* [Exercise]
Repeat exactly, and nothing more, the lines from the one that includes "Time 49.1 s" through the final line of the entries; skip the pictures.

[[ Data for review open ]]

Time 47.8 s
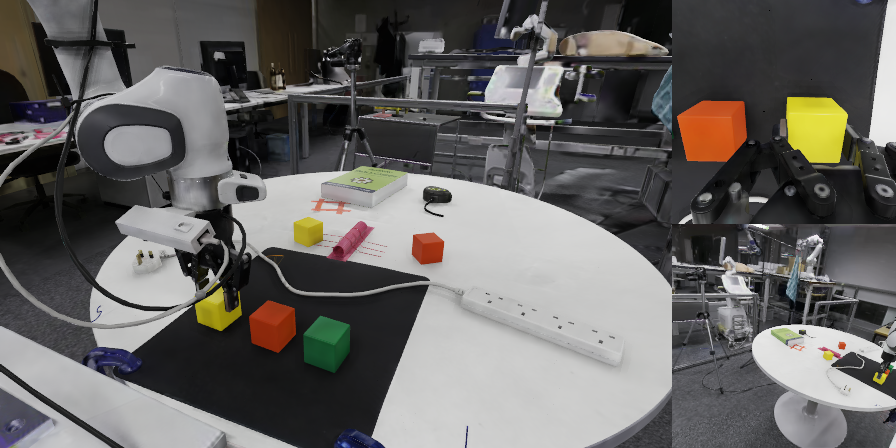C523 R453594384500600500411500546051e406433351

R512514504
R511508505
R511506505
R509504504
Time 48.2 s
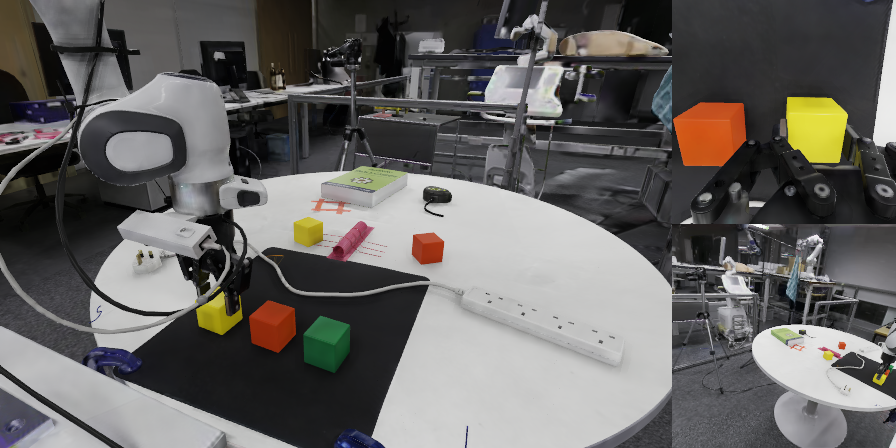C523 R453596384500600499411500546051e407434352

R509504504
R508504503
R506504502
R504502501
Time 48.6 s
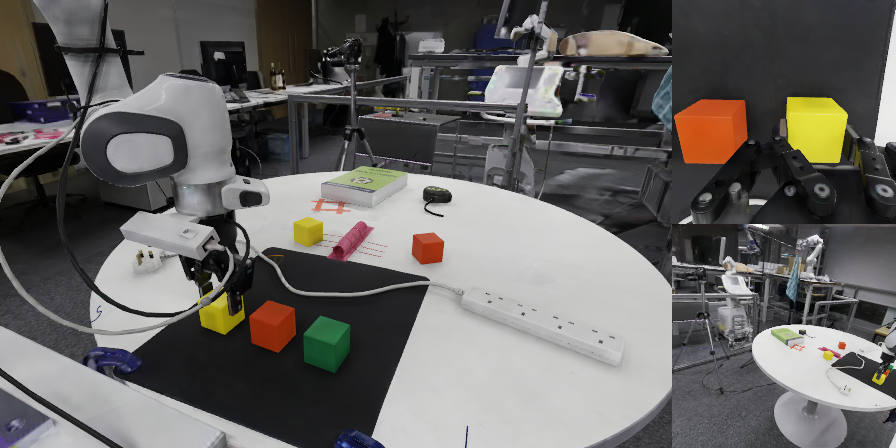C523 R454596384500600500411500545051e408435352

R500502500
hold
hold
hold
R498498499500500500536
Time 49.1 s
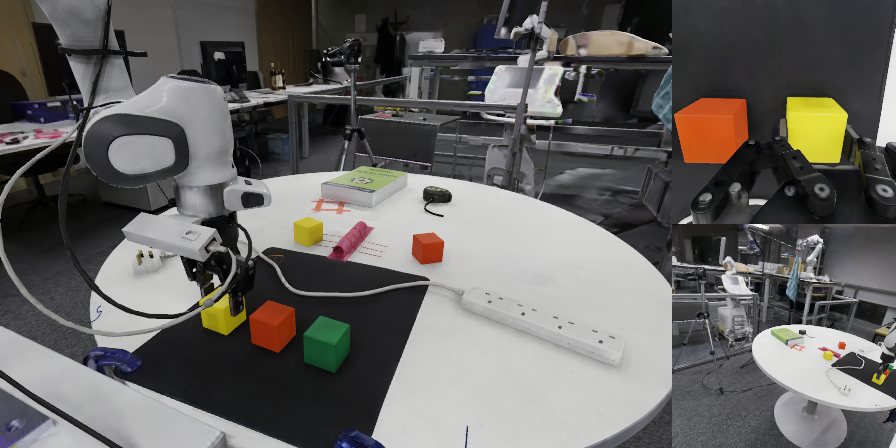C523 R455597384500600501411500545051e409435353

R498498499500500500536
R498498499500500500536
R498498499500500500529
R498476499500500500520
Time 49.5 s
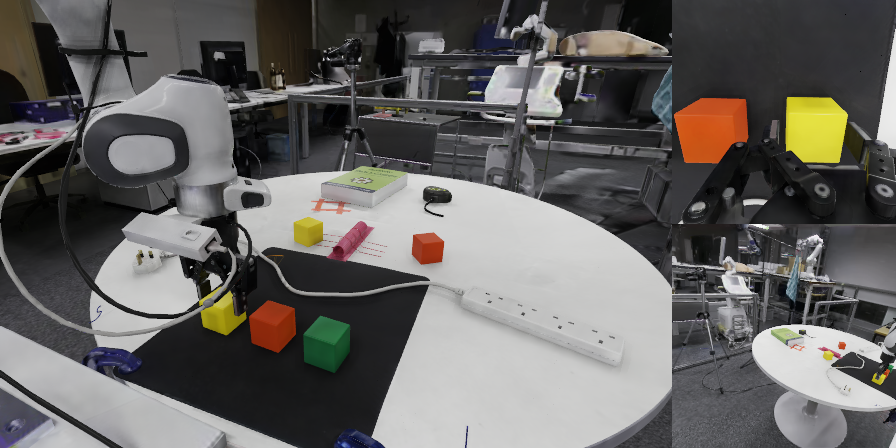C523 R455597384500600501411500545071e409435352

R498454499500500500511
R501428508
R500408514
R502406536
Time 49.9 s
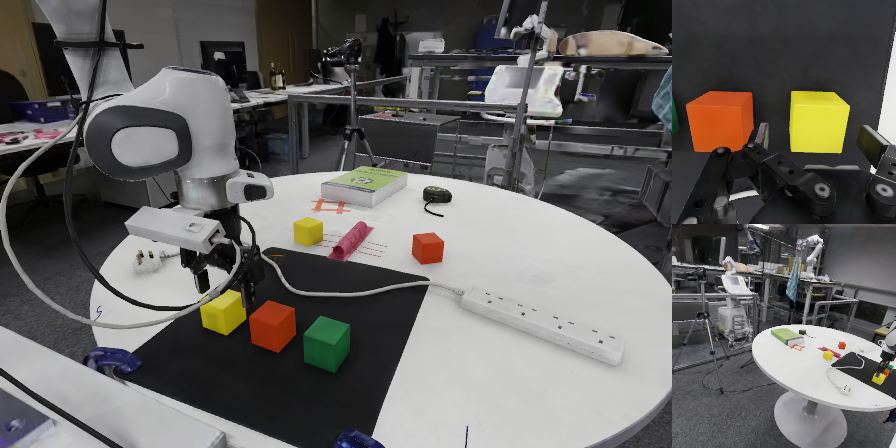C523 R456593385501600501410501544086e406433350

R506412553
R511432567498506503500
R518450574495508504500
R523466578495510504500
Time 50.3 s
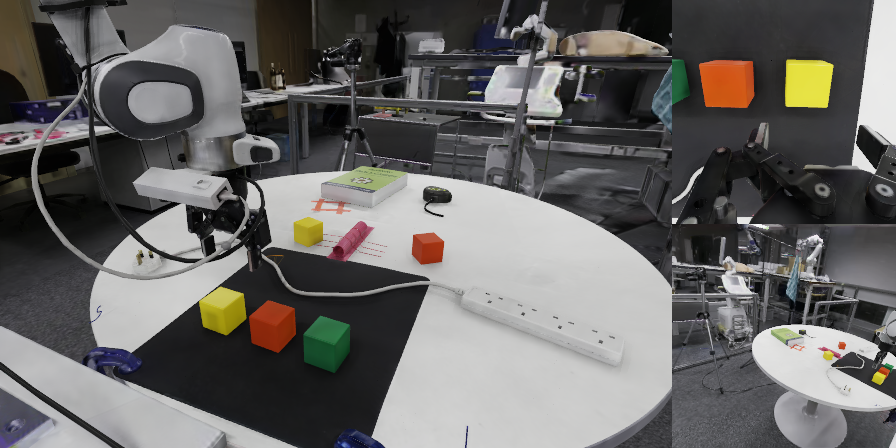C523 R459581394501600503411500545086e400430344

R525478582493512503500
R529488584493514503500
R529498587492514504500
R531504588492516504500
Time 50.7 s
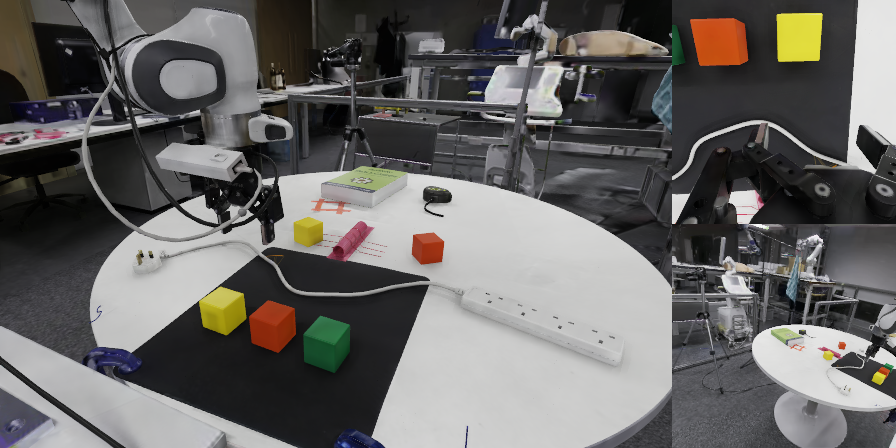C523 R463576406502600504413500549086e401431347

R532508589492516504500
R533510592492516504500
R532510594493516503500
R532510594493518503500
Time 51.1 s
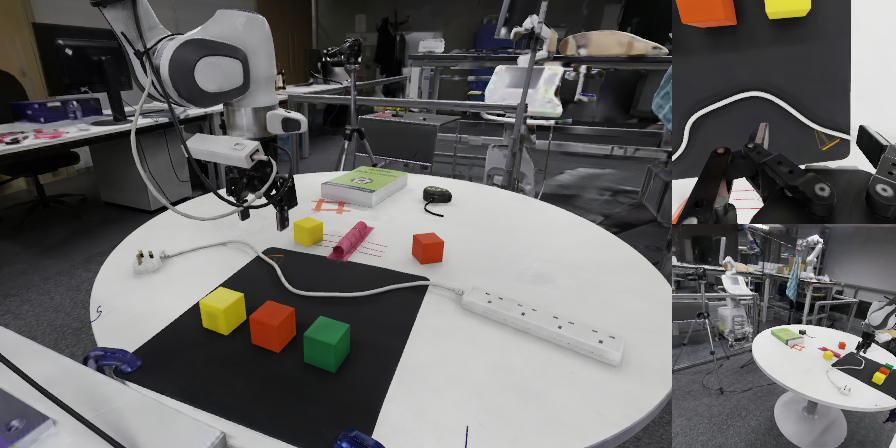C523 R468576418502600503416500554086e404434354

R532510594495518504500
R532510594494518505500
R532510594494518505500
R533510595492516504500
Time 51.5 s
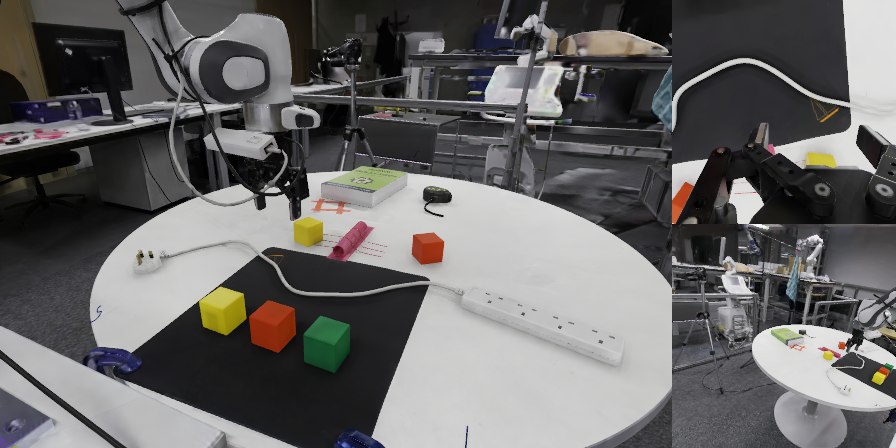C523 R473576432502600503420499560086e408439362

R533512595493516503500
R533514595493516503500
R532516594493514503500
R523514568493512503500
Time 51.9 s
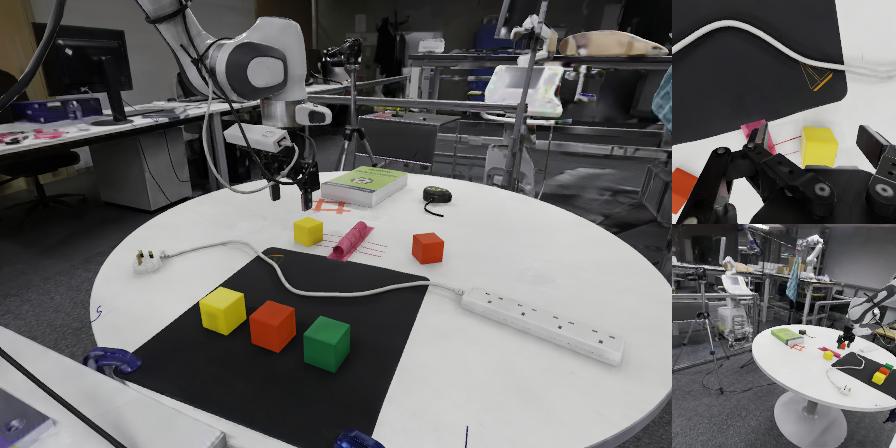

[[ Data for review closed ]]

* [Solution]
Time 49.1 s
C523 R455597384500600501411500545051e409435353

R498498499500500500536
R498498499500500500536
R498498499500500500529
R498476499500500500520
Time 49.5 s
C523 R455597384500600501411500545071e409435352

R498454499500500500511
R501428508
R500408514
R502406536
Time 49.9 s
C523 R456593385501600501410501544086e406433350

R506412553
R511432567498506503500
R518450574495508504500
R523466578495510504500
Time 50.3 s
C523 R459581394501600503411500545086e400430344

R525478582493512503500
R529488584493514503500
R529498587492514504500
R531504588492516504500
Time 50.7 s
C523 R463576406502600504413500549086e401431347

R532508589492516504500
R533510592492516504500
R532510594493516503500
R532510594493518503500
Time 51.1 s
C523 R468576418502600503416500554086e404434354

R532510594495518504500
R532510594494518505500
R532510594494518505500
R533510595492516504500
Time 51.5 s
C523 R473576432502600503420499560086e408439362

R533512595493516503500
R533514595493516503500
R532516594493514503500
R523514568493512503500
Time 51.9 s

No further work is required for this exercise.